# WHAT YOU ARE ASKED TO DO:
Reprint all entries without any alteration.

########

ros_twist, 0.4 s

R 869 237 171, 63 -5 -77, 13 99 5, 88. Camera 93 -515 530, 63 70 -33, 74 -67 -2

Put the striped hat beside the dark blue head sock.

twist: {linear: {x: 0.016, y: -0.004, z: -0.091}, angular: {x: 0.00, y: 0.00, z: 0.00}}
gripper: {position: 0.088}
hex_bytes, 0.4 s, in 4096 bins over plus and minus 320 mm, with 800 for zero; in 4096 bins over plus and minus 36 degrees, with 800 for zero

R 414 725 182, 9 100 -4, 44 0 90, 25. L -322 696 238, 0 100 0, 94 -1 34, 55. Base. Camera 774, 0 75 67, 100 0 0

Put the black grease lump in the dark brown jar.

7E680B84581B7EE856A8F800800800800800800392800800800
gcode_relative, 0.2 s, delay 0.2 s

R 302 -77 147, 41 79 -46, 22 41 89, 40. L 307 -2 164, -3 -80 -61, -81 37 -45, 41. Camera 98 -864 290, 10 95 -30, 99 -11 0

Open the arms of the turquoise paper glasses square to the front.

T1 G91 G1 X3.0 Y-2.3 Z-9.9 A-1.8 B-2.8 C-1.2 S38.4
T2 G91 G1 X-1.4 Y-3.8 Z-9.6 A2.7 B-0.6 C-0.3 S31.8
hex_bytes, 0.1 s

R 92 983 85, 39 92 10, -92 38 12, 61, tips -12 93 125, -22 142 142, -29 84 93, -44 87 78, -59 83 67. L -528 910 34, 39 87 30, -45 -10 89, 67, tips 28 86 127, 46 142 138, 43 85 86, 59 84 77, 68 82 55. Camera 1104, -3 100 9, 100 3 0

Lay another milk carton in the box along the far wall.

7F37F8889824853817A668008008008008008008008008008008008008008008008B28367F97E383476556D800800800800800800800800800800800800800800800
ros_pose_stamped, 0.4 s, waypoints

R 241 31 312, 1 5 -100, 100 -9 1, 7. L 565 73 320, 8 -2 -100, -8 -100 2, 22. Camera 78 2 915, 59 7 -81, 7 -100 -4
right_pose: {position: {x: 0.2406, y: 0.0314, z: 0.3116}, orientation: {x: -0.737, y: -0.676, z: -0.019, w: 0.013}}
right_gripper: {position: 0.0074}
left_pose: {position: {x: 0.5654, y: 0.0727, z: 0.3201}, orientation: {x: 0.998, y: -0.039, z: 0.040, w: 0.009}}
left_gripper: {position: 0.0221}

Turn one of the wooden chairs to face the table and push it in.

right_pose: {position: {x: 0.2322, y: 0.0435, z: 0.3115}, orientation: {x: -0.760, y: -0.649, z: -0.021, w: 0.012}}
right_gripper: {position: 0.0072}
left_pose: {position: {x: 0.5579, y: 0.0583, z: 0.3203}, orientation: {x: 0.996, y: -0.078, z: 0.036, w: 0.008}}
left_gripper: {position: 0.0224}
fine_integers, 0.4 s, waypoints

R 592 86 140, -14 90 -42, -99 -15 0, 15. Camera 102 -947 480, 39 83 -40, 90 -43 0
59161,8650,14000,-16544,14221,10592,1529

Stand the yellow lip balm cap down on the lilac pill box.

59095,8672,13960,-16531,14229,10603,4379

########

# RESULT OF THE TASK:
ros_twist, 0.4 s

R 869 237 171, 63 -5 -77, 13 99 5, 88. Camera 93 -515 530, 63 70 -33, 74 -67 -2

Put the striped hat beside the dark blue head sock.

twist: {linear: {x: 0.016, y: -0.004, z: -0.091}, angular: {x: 0.00, y: 0.00, z: 0.00}}
gripper: {position: 0.088}
hex_bytes, 0.4 s, in 4096 bins over plus and minus 320 mm, with 800 for zero; in 4096 bins over plus and minus 36 degrees, with 800 for zero

R 414 725 182, 9 100 -4, 44 0 90, 25. L -322 696 238, 0 100 0, 94 -1 34, 55. Base. Camera 774, 0 75 67, 100 0 0

Put the black grease lump in the dark brown jar.

7E680B84581B7EE856A8F800800800800800800392800800800
gcode_relative, 0.2 s, delay 0.2 s

R 302 -77 147, 41 79 -46, 22 41 89, 40. L 307 -2 164, -3 -80 -61, -81 37 -45, 41. Camera 98 -864 290, 10 95 -30, 99 -11 0

Open the arms of the turquoise paper glasses square to the front.

T1 G91 G1 X3.0 Y-2.3 Z-9.9 A-1.8 B-2.8 C-1.2 S38.4
T2 G91 G1 X-1.4 Y-3.8 Z-9.6 A2.7 B-0.6 C-0.3 S31.8
hex_bytes, 0.1 s

R 92 983 85, 39 92 10, -92 38 12, 61, tips -12 93 125, -22 142 142, -29 84 93, -44 87 78, -59 83 67. L -528 910 34, 39 87 30, -45 -10 89, 67, tips 28 86 127, 46 142 138, 43 85 86, 59 84 77, 68 82 55. Camera 1104, -3 100 9, 100 3 0

Lay another milk carton in the box along the far wall.

7F37F8889824853817A668008008008008008008008008008008008008008008008B28367F97E383476556D800800800800800800800800800800800800800800800
ros_pose_stamped, 0.4 s, waypoints

R 241 31 312, 1 5 -100, 100 -9 1, 7. L 565 73 320, 8 -2 -100, -8 -100 2, 22. Camera 78 2 915, 59 7 -81, 7 -100 -4
right_pose: {position: {x: 0.2406, y: 0.0314, z: 0.3116}, orientation: {x: -0.737, y: -0.676, z: -0.019, w: 0.013}}
right_gripper: {position: 0.0074}
left_pose: {position: {x: 0.5654, y: 0.0727, z: 0.3201}, orientation: {x: 0.998, y: -0.039, z: 0.040, w: 0.009}}
left_gripper: {position: 0.0221}

Turn one of the wooden chairs to face the table and push it in.

right_pose: {position: {x: 0.2322, y: 0.0435, z: 0.3115}, orientation: {x: -0.760, y: -0.649, z: -0.021, w: 0.012}}
right_gripper: {position: 0.0072}
left_pose: {position: {x: 0.5579, y: 0.0583, z: 0.3203}, orientation: {x: 0.996, y: -0.078, z: 0.036, w: 0.008}}
left_gripper: {position: 0.0224}
fine_integers, 0.4 s, waypoints

R 592 86 140, -14 90 -42, -99 -15 0, 15. Camera 102 -947 480, 39 83 -40, 90 -43 0
59161,8650,14000,-16544,14221,10592,1529

Stand the yellow lip balm cap down on the lilac pill box.

59095,8672,13960,-16531,14229,10603,4379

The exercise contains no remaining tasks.